The Arctic sea ice, which largely melts and reforms each year, is declining at an unprecedented rate. In 2012, it collapsed to under 3.5 million square kilometers by mid-September, just 40 percent of its usual extent in the 1970s. Because the ice is also losing its thickness, some scientists expect the Arctic ocean to be largely free of summer ice by 2020.

The growing fear is that as the ice retreats, the warming of the sea water will allow offshore permafrost to release ever greater quantities of methane. A giant reservoir of the greenhouse gas, in the form of gas hydrates on the East Siberian Arctic Shelf (ESAS), could be emitted, either slowly over 50 years or catastrophically fast over a shorter time frame, say the researchers.

The ramifications of vanishing ice will also be felt far from the poles, they say because the region is pivotal to the functioning of Earth systems, such as oceans and climate. "The imminent disappearance of the summer sea ice in the Arctic will have enormous implications for both the acceleration of climate change, and the release of methane from off-shore waters which are now able to warm up in the summer," said Prof Peter Wadhams, head of the Polar ocean physics group at Cambridge University and one of the authors of the paper published in the journal Nature.

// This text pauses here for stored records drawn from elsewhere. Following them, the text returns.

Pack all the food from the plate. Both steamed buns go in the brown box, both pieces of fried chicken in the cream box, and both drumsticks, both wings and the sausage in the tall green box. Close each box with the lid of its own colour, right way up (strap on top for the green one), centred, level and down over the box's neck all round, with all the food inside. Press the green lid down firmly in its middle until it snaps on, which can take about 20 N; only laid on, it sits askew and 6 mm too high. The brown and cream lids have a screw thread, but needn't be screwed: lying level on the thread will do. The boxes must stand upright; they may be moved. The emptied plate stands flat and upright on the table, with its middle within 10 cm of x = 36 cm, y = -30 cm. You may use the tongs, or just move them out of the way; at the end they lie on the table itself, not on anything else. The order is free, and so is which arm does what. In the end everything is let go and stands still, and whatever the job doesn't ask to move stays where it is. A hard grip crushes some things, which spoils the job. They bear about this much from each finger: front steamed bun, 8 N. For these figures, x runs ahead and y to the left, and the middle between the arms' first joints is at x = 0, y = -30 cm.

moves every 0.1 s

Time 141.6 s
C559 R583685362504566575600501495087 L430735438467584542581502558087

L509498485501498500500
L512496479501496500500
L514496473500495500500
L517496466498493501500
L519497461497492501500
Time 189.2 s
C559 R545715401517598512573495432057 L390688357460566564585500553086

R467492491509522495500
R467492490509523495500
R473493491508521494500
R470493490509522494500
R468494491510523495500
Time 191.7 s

"This massive methane boost will have major implications for global economies and societies. Much of those costs would be borne by developing countries in the form of extreme weather, flooding and impacts on health and agricultural production," he said.

According to the authors, who using the Stern review, calculated that 80 percent of the extra impacts by value will occur in the poorer economies of Africa, Asia, and South America. "Inundation of low-lying areas, extreme heat stress, droughts and storms are all magnified by the extra methane emissions," the authors write. They argue that global economic bodies have not taken into account the risks of rapid ice melt and that the only economic downside to the warming of the Arctic they have identified so far has been the possible risk of oil spills.

But, they say, economists are missing the big picture. "Neither the World Economic Forum nor the International Monetary Fund currently recognize the economic danger of Arctic change. [They must] pay much more attention to this invisible time-bomb. The impacts of just one [giant "pulse" of methane] approaches the $70 trillion value of the world economy in 2012," said Prof Gail Whiteman, at the Rotterdam School of Management, and another author.

The Nature report comes as global shipping companies prepare to send a record number of vessels across the north of Russia later in 2013, slashing miles traveled between Asia and Europe by over 35 percent and cutting costs up to 40 percent.

According to Russian authorities, 218 ships from Korea, China, Japan, Norway, Germany, and elsewhere have so far applied for permission to follow the "Northern sea route" (NSR) this year. This route uses the Bering Strait between Siberia and Alaska and is only open for a few months each year with an icebreaker.

But following 2012's record collapse of the Arctic sea ice, shipping companies are gaining confidence to use the route. In 2012, only 46 ships sailed its entire length from the Atlantic to Pacific oceans and in 2011 only four. The route can save even medium-sized bulk carrier 10-15 days and hundreds of tons of bunker fuel on a journey between northern Norway and China.

Satellite data collated from the US National snow and ice data center in Boulder, Colorado this week showed ice loss now accelerating and, at 8.2 million square kilometers (3.2 million square miles), approaching the same extent as during last year's record melt. Over 130,000 square kilometers of sea ice melted between July 1 and 15. "Compared to the 1981 to 2010 average, ice extent on July 15 was 1.06 million square kilometers (409,000 square miles) below average," said a spokesman.